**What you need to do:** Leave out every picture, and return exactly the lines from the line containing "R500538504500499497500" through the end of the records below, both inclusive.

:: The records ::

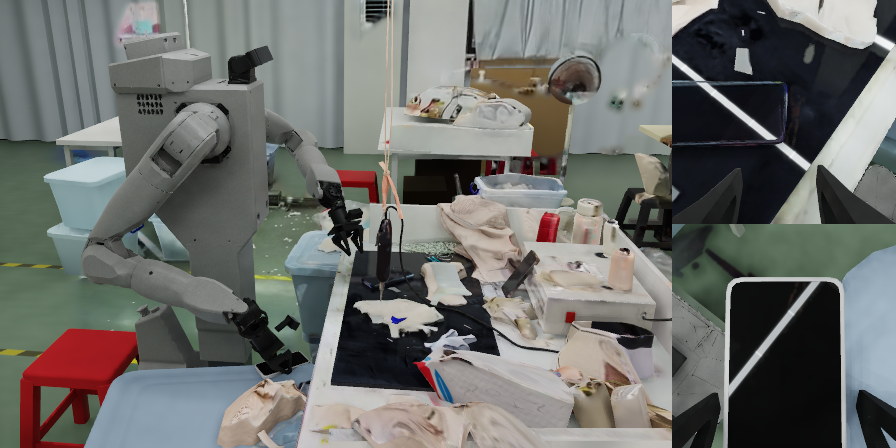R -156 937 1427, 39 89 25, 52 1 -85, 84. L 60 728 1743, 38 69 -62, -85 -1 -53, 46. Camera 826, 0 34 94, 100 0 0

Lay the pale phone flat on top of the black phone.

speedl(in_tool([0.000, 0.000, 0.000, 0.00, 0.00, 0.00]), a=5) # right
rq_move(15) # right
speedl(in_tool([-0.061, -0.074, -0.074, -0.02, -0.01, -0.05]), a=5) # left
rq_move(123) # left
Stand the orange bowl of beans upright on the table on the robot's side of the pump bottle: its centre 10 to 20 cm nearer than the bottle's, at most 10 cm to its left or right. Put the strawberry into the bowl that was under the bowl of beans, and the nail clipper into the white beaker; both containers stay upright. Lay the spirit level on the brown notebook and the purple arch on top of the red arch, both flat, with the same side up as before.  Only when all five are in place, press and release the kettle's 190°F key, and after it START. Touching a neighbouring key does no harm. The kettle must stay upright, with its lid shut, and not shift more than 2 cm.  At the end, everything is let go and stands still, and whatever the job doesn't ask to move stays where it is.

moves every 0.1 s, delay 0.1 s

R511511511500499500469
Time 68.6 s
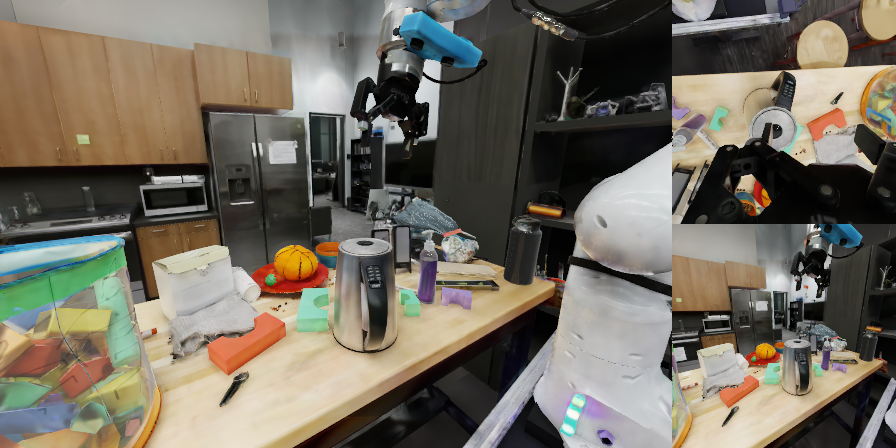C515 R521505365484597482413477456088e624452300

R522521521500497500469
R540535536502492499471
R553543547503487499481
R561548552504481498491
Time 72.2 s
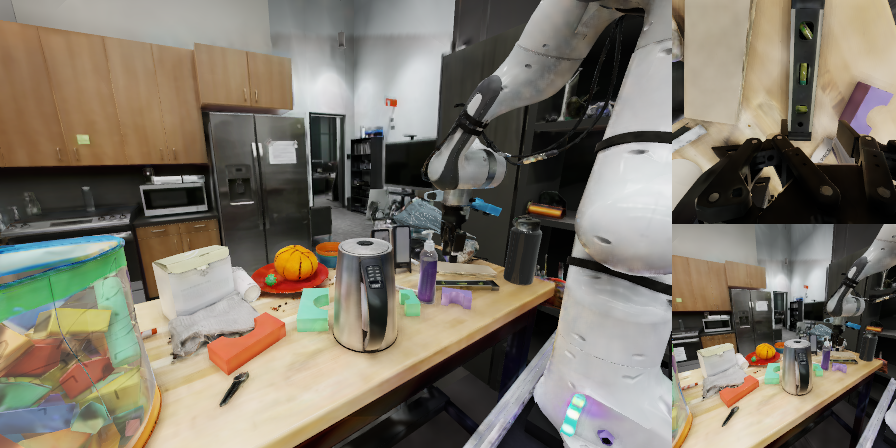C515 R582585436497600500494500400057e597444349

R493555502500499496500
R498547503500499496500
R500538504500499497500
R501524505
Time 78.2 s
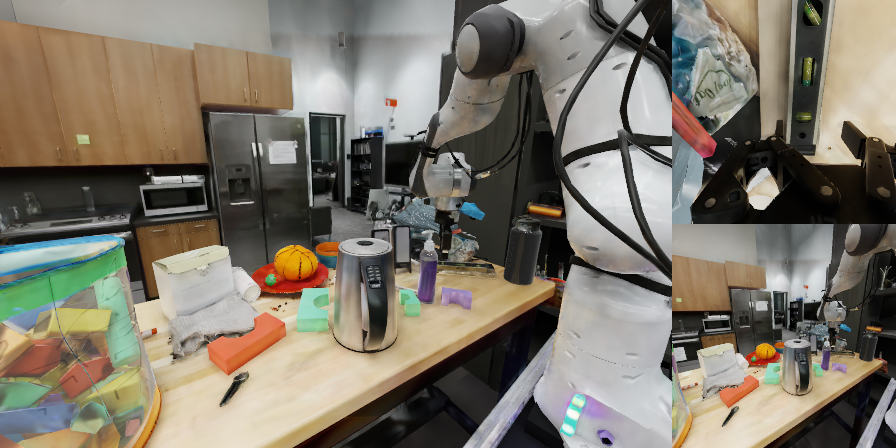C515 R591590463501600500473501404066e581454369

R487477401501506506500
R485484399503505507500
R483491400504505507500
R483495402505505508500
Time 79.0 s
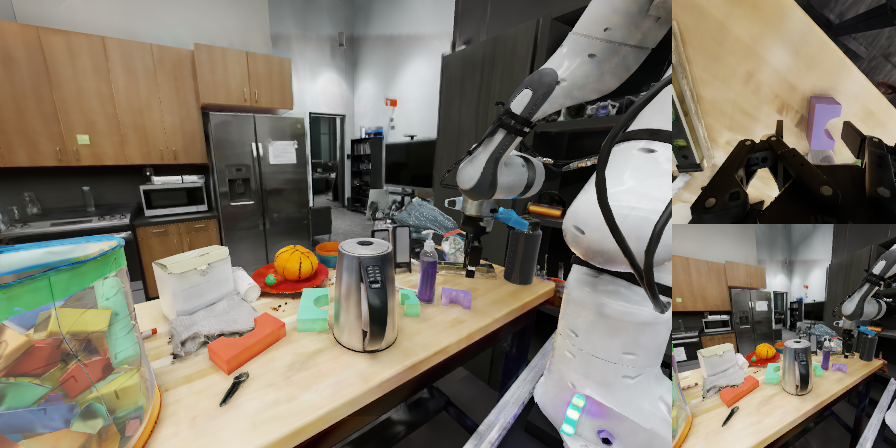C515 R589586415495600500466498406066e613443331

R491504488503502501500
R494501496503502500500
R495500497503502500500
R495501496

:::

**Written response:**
R500538504500499497500
R501524505
Time 78.2 s
C515 R591590463501600500473501404066e581454369

R487477401501506506500
R485484399503505507500
R483491400504505507500
R483495402505505508500
Time 79.0 s
C515 R589586415495600500466498406066e613443331

R491504488503502501500
R494501496503502500500
R495500497503502500500
R495501496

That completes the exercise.